Protein accumulation for the oxidative burst assay in Figure 4.

Leaf discs were collected after the oxidative burst assay and protein were extracted by boiling in SDS-loading buffer followed by immunoblotting. Non-infiltrated leaf discs served as negative control.

XIIa5D839N exhibits largely XIIa5WT-like characteristics.

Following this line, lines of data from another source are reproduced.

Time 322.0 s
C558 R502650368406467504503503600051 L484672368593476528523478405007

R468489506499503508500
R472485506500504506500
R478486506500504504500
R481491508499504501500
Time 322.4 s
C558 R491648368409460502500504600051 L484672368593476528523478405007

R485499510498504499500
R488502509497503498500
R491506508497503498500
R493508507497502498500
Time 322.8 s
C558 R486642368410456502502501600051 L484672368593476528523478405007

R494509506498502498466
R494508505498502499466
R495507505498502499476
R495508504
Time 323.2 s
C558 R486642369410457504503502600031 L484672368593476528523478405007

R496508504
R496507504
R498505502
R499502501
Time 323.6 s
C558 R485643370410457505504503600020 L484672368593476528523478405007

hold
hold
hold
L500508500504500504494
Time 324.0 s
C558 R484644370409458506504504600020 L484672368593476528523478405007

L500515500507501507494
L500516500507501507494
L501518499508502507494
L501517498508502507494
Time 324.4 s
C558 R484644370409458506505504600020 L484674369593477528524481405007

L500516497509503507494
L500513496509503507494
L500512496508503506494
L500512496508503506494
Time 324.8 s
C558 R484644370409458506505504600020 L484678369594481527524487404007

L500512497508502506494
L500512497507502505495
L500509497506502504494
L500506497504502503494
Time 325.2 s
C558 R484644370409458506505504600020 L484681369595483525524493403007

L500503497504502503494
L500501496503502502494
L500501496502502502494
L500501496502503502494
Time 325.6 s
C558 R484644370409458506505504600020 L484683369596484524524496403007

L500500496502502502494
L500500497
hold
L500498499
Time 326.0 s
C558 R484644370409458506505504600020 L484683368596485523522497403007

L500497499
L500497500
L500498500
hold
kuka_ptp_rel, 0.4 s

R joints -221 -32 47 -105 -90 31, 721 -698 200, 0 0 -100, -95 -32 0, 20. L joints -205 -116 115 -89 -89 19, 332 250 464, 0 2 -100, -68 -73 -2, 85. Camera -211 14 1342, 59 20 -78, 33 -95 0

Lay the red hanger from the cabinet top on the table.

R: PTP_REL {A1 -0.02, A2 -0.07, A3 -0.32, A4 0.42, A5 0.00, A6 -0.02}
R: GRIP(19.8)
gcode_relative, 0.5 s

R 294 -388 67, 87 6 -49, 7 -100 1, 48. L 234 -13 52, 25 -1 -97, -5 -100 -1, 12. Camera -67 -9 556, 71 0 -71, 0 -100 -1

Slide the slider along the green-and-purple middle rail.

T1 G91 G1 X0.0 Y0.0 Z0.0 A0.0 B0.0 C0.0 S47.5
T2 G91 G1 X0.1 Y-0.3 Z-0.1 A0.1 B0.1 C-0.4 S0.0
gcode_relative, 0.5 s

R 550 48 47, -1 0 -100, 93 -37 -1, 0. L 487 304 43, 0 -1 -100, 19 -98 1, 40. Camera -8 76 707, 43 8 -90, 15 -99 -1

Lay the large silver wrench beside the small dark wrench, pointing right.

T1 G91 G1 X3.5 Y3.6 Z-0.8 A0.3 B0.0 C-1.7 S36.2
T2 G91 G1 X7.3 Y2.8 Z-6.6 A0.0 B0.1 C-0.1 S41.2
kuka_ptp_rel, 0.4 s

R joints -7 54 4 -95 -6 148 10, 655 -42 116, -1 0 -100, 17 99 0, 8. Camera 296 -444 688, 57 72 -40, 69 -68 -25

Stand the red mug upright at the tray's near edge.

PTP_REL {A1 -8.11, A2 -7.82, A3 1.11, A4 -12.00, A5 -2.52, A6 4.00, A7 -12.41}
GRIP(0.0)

A,B) Catalytic site mutation of XIIa5 exhibited the least delayed onset of oxidative burst. In A, quantification of the time to reach the half maximum of the oxidative burst is shown. The underlying data are the same as used for total oxidative burst in the main figure. In B, the actual oxidative burst curves are presented as average of six individual plants transiently expressing the indicated chimeric protein. Error bars represent standard error of the mean. C) A catalytic site mutation of XIIa5 did not negatively affect BIK1 trans-phosphorylation or BAK1 autophosphorylation. Experiments were performed as described in Figure 1. D) Quantification of band intensities on autoradiographs from three independent experiments are shown. BRI1D1009N and EFRD849N displayed results similar to Figure 1B,C. In contrast to EFRD849N, for which BIK1 and BAK1 relative band intensities slightly decreased compared to wild type EFR, BIK1D202N and BAK1 relative band intensities were wild-type-like for XIIa5D839N.

Protein accumulation of EFR-XIIa chimeras in N. benthamiana.

All constructs exhibited detectable protein accumulation in transiently transformed N. benthamiana leaves. Similar protein accumulation was observed in 3 replicates for A. Protein accumulation for constructs in B was tested once.